Sustainable Development Goal 13: Climate action

Climate change has become one of the biggest environmental challenges worldwide. Experts are working with the help of the IAEA and its partners to use nuclear science and technology to monitor, mitigate and adapt to the effects of climate change and respond to the Paris Agreement on Climate Change and the United Nations Sustainable Development Goal (SDG) 13, which calls for urgent action to combat climate change and its impact.

Fighting climate change with nuclear science and technology

Climate change has made water scarcity, food shortages, biodiversity loss and natural disasters more common worldwide. Researchers use nuclear and isotopic techniques to collect data on and monitor how climate change affects the environment — from the ocean and freshwater to mountains and soil — and identify sources of pollutants and greenhouse gas emissions. This data can help policymakers take science-based decisions for mitigating and adapting to climate change.

As greenhouse gas emissions, such as carbon dioxide, nitrous oxide and methane, accelerate the rate of climate change, countries are working to mitigating these emissions by developing sustainable energy plans, many of which include nuclear power. They are also taking steps to improve the agriculture sector — a major source of greenhouse gas emissions — by using nuclear science and technology to study and develop new methods for growing food that also reduce emissions, such as carbon sequestration, which uses certain types of plants and harvesting methods to encourage soil to take in and hold onto more carbon dioxide from the atmosphere.
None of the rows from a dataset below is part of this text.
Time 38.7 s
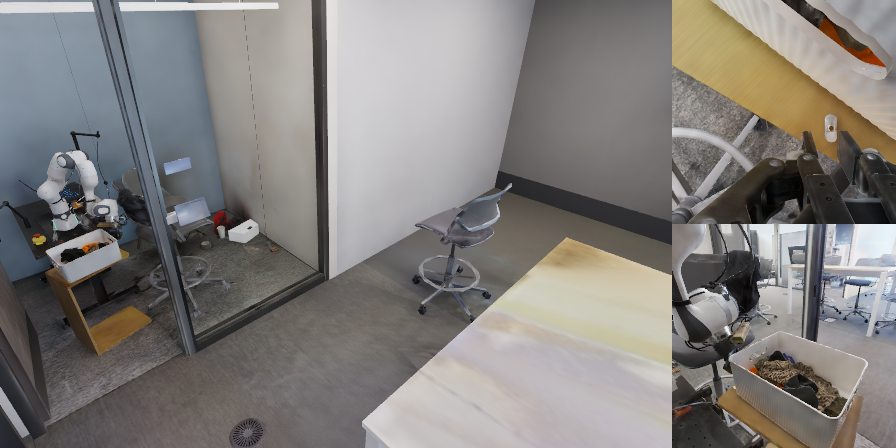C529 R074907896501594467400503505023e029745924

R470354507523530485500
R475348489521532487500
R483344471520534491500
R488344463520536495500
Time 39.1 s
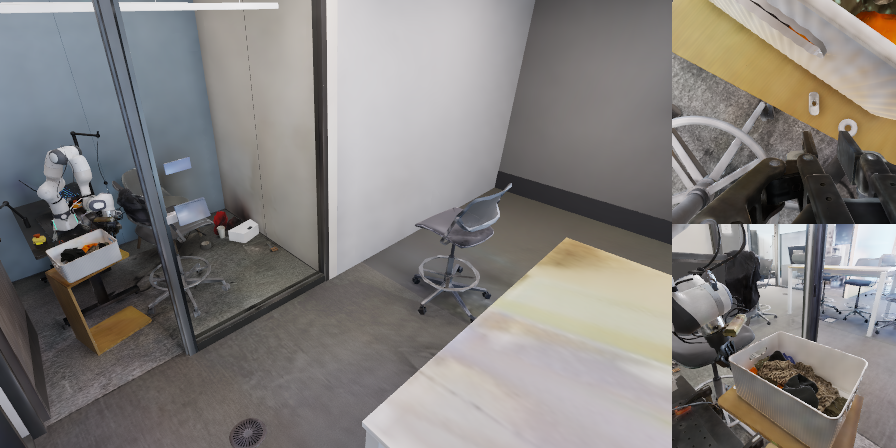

To adapt to changes in the environment, scientists are developing sustainable, ‘climate-smart’ agricultural methods with the help of nuclear science and technology to optimize food production in harsh climate conditions such as drought and high temperatures, while also conserving and preserving natural resources, such as soil and water. They are also researching new methods for protecting energy systems, such as nuclear facilities, from climate-related weather events and disasters.